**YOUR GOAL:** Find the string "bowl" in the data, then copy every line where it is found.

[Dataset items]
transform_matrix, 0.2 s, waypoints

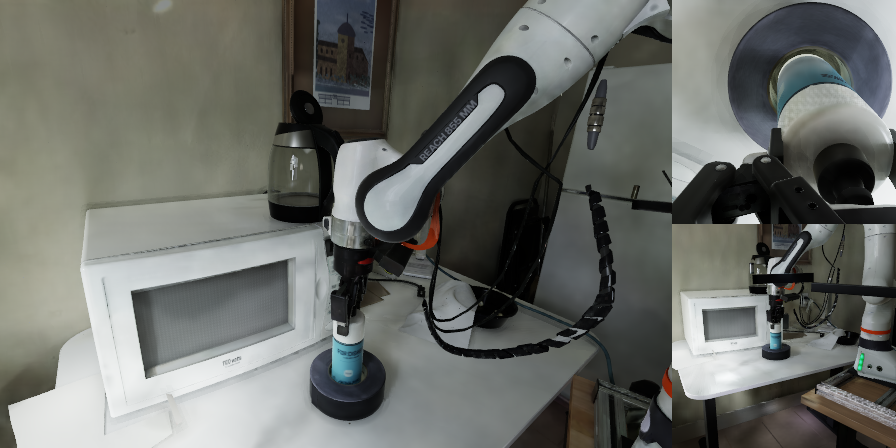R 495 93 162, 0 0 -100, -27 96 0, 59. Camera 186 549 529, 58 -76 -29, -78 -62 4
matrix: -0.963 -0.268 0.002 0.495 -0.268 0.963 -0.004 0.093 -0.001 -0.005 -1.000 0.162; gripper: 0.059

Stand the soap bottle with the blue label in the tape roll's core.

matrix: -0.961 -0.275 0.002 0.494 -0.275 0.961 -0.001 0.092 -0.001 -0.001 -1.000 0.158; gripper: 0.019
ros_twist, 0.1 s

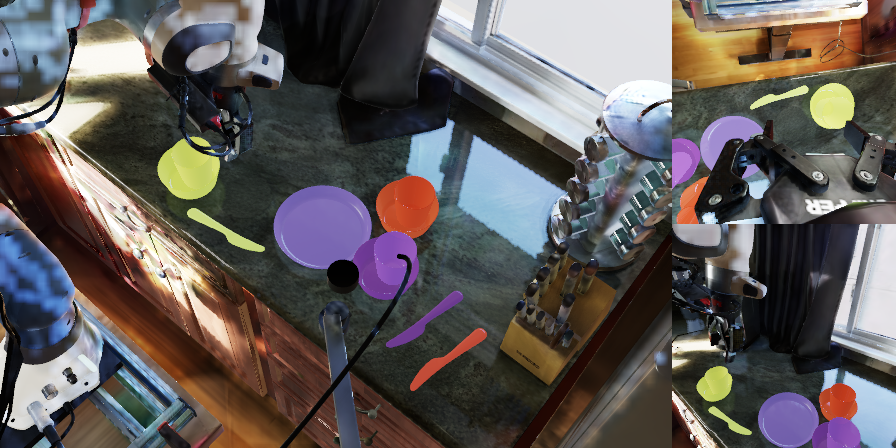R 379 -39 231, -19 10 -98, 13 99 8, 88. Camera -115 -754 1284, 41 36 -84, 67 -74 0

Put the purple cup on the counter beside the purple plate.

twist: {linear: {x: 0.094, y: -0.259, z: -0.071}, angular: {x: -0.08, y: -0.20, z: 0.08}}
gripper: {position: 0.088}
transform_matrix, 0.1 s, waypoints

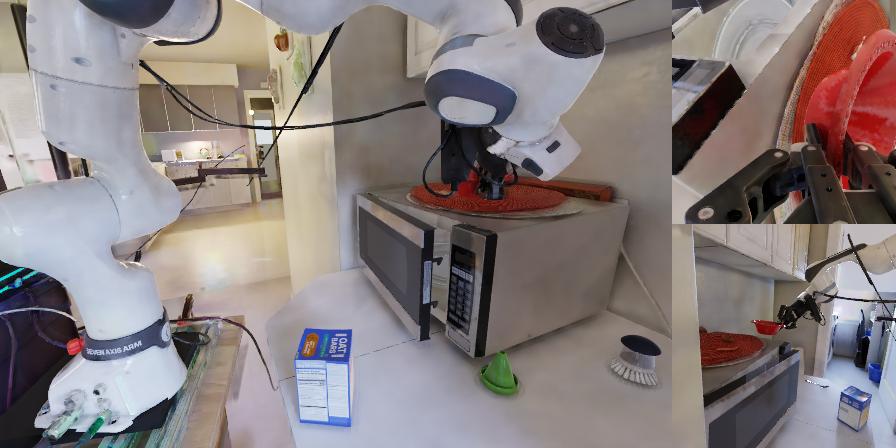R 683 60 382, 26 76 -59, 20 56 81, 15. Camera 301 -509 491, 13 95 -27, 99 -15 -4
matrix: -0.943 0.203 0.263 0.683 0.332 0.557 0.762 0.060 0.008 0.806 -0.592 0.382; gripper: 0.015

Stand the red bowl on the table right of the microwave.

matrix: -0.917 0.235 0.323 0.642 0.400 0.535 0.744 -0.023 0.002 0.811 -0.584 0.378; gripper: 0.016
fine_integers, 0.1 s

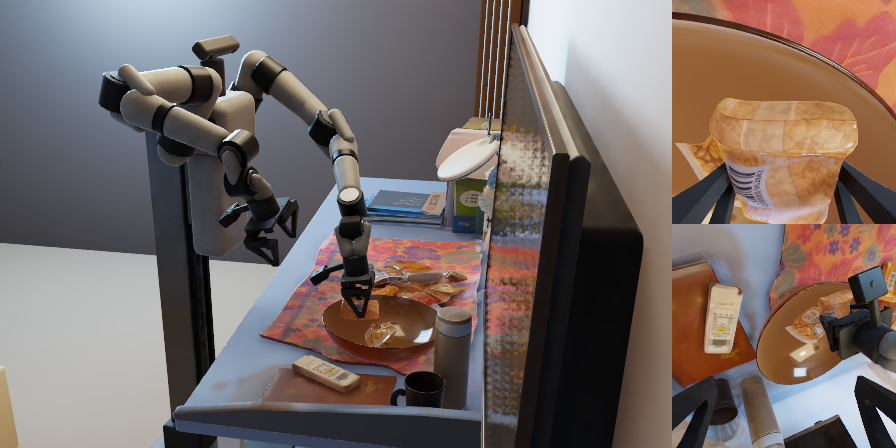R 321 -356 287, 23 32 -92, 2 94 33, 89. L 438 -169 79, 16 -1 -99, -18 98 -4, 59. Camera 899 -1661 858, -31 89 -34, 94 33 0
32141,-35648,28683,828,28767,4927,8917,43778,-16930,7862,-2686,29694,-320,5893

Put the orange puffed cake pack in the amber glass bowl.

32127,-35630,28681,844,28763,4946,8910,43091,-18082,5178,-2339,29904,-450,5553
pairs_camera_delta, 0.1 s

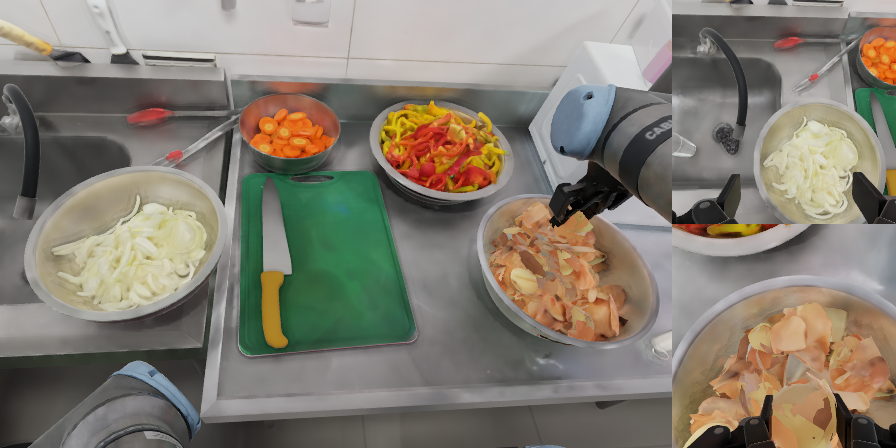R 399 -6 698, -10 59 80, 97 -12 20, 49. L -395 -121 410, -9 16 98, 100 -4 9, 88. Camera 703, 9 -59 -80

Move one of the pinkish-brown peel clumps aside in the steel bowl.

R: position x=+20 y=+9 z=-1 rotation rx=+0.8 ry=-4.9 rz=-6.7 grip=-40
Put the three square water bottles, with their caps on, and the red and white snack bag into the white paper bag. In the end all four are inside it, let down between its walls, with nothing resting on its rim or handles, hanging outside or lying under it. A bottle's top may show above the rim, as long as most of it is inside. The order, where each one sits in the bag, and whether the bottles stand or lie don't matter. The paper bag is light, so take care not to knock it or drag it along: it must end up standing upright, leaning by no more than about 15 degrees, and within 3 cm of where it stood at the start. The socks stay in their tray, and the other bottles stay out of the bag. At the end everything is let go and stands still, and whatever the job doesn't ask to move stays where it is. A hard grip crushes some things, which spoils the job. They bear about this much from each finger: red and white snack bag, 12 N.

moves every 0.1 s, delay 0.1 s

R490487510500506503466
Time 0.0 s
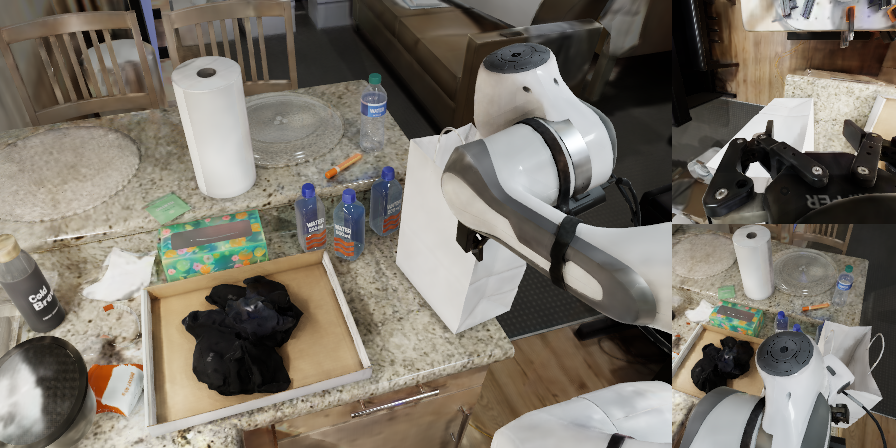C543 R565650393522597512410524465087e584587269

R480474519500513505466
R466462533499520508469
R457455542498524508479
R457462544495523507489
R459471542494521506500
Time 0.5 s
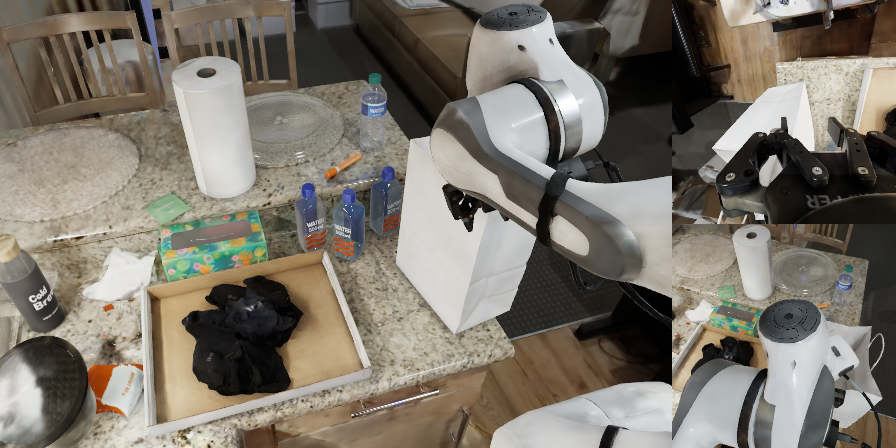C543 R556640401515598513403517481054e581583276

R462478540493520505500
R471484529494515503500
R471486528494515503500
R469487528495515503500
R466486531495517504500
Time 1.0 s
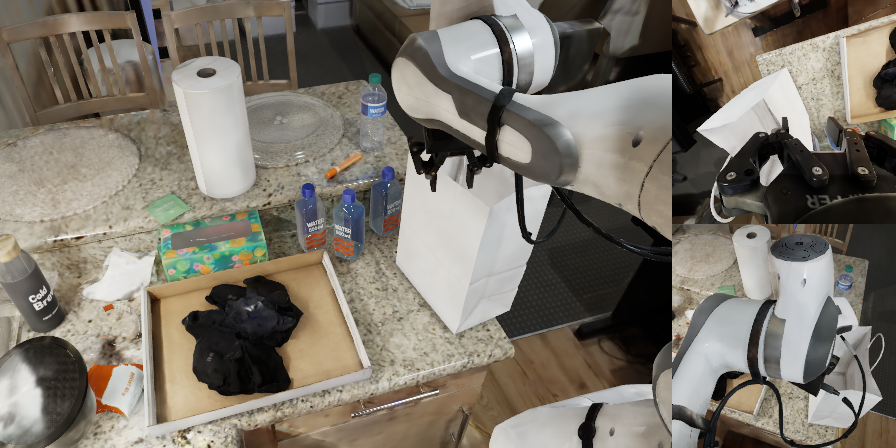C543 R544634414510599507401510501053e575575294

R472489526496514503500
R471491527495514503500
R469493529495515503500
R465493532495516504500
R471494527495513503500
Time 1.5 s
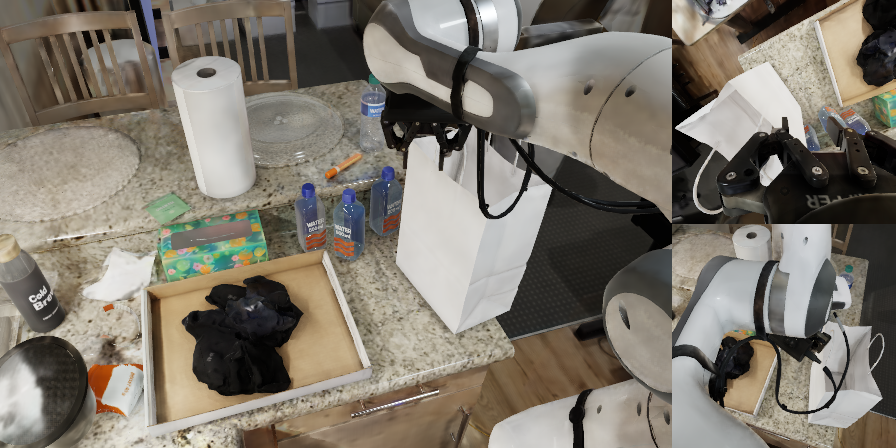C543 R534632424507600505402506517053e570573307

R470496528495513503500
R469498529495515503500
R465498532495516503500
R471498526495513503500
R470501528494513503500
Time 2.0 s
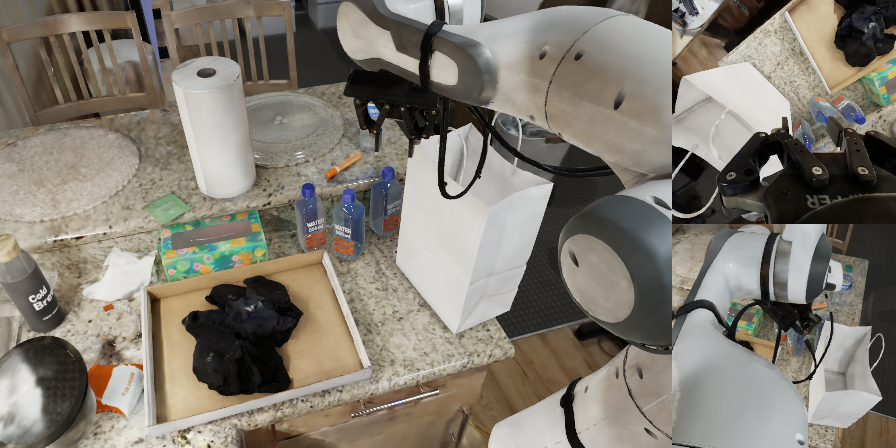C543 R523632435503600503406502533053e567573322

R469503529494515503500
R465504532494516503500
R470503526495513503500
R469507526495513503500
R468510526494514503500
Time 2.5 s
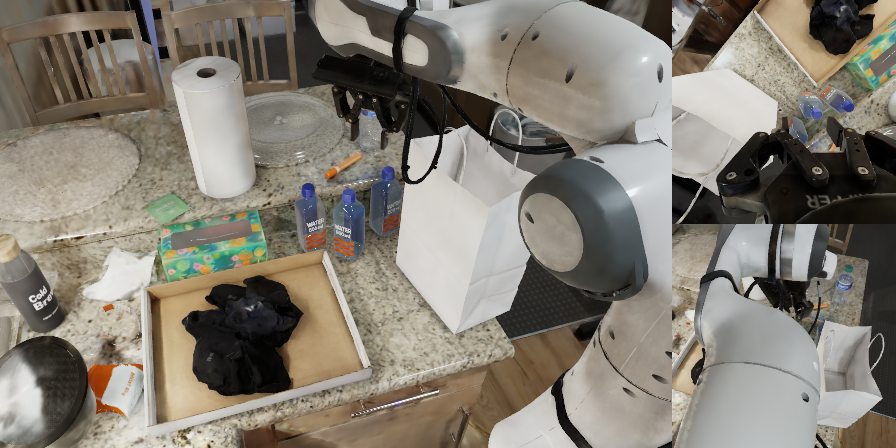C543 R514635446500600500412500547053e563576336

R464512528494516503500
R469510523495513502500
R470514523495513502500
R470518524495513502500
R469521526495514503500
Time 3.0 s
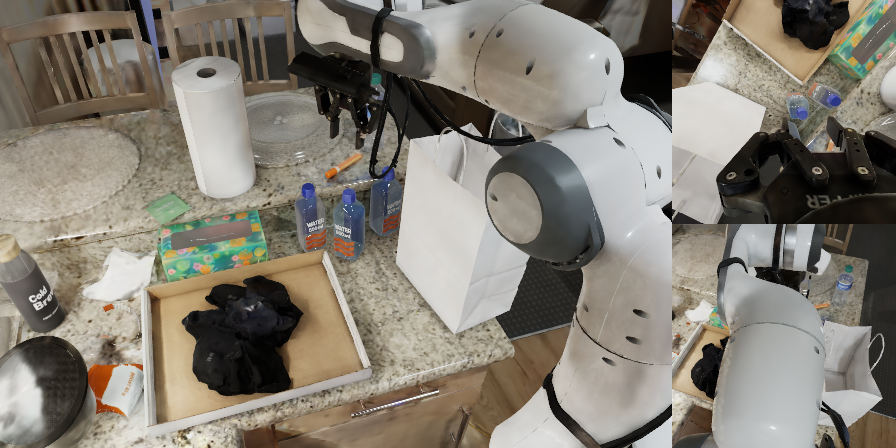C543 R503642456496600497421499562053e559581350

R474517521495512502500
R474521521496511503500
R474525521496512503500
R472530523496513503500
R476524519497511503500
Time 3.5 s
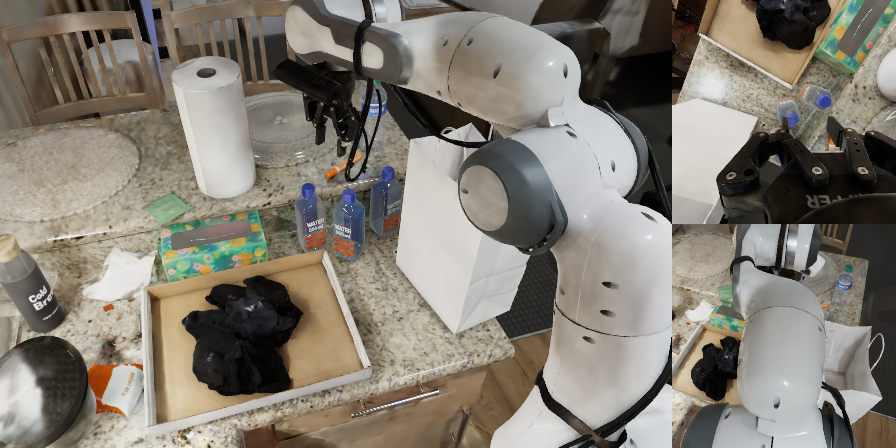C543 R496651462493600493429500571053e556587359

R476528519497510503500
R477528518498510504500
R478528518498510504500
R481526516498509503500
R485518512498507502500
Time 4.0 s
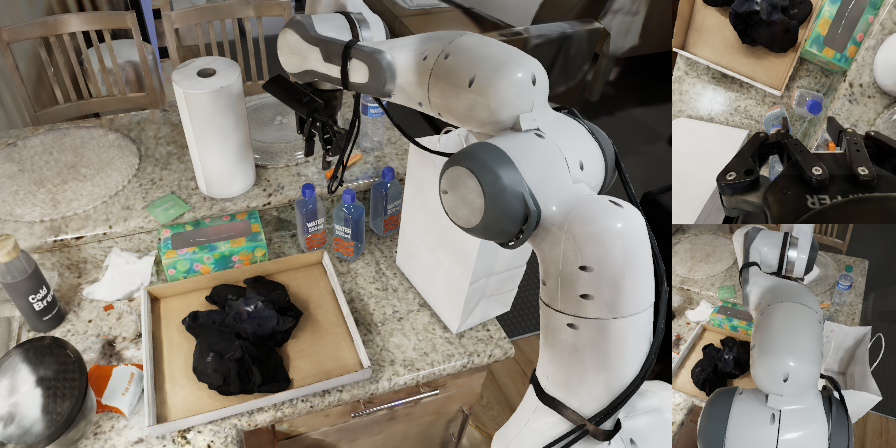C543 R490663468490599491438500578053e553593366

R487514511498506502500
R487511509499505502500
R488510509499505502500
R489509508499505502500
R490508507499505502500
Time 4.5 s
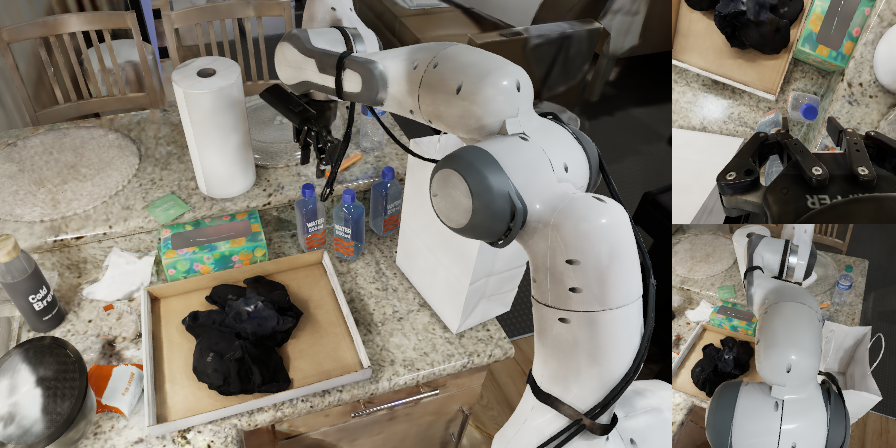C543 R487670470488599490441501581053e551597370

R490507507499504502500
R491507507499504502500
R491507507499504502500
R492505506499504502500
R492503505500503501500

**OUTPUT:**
Stand the red bowl on the table right of the microwave.
Put the orange puffed cake pack in the amber glass bowl.
Move one of the pinkish-brown peel clumps aside in the steel bowl.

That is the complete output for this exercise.